Physical Activity Promotion Among Individuals With Tetralogy of Fallot.

In the general population, the most cited barriers to physical activity (PA) are time, energy, and motivation. Consequently, despite the significant contribution of PA to health and well-being, many individuals are insufficiently active. Physical inactivity and sedentary lifestyles increase the risk of acquired cardiometabolic disease, a risk that may complicate and is compounded by the anatomic and physiologic features inherent in the patient with repaired tetralogy of Fallot (ToF). Individuals with ToF commonly present with reduced exercise capacity and PA levels.

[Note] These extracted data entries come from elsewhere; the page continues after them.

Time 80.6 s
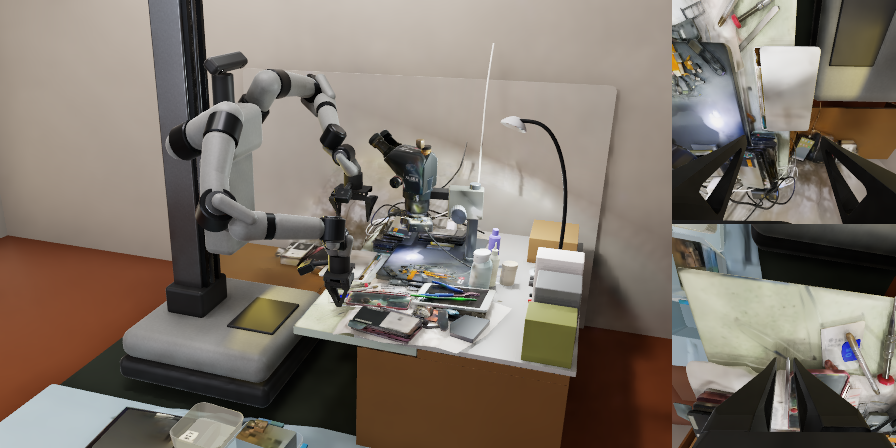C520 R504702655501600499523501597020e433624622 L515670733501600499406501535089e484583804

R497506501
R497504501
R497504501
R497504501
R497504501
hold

In light of historically PA restrictive management of their heart disease, known reductions in exercise capacity among individuals with ToF are combined with psychosocial barriers to their participation, potentially establishing a cycle of further detraining, inactivity, and disease progression/health decline. To this end, children and young adults with ToF are known to have reduced self-efficacy towards PA, defined as their confidence in their ability to participate. In this review, we apply self-efficacy as an overarching mediator of PA participation and explore trends and determinants of PA participation among individuals with ToF and its subsequent impact on exercise capacity, disease risk, and health-related quality of life. We outline the rationale and strategies aimed at improving PA in children and adults with ToF and highlight current knowledge gaps and future directions in the promotion of PA in the population with ToF.

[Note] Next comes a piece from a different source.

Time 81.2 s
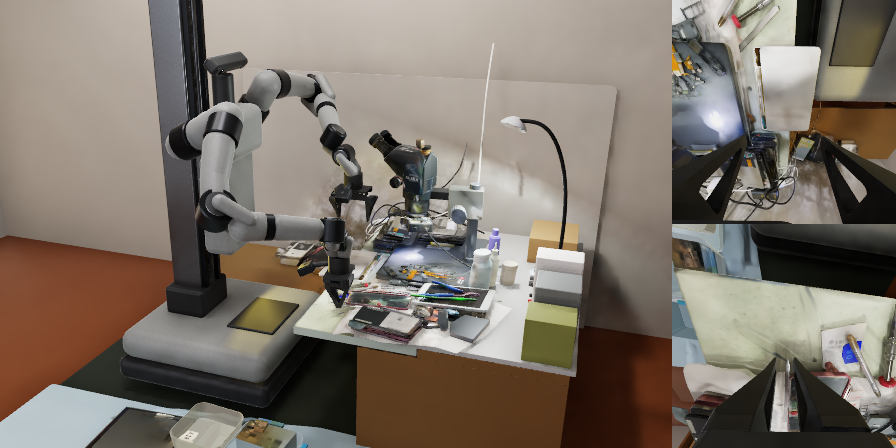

Dans la population générale, les obstacles à la pratique de l'activité physique (AP) le plus fréquemment mentionnés sont le manque de temps, d'énergie et de motivation. Malgré les bienfaits importants de l'AP pour la santé et le bien-être, de nombreuses personnes ne sont pas suffisamment actives. L'inactivité physique et la sédentarité augmentent le risque de maladies cardiométaboliques acquises, et ce risque pourrait s'aggraver et s'assortir de complications chez les patients présentant une tétralogie de Fallot (TF) réparée, en raison de leurs caractéristiques anatomiques et physiologiques. Une tolérance limitée à l'effort et un faible niveau d'AP sont fréquents chez les patients ayant une TF. Compte tenu des approches thérapeutiques antérieures qui limitaient l'AP, cette réduction de la tolérance à l'effort est combinée à des obstacles psychosociaux qui favorisent l'inactivité et la progression de la maladie ou la détérioration de l'état de santé. Les enfants et les jeunes adultes ayant une TF présentent donc une réduction connue de l'auto-efficacité à cet égard, c'est-à-dire leur niveau de confiance dans leur capacité de participer à des AP. Notre article de synthèse présente l'auto-efficacité comme un médiateur global de la participation à l'AP et nous explorons les tendances et les déterminants de la participation à l'AP chez les personnes présentant une TF. Nous présentons également les répercussions sur la tolérance à l'effort, le risque de maladies et l'indice de la qualité de vie liée à la santé (QVLS). Nous décrivons les raisons qui font valoir l'importance de l'AP chez les enfants et les adultes présentant une TF et des stratégies pour y arriver, en plus de souligner les lacunes dans les connaissances actuelles et de proposer des orientations futures pour la promotion de l'AP chez ces patients.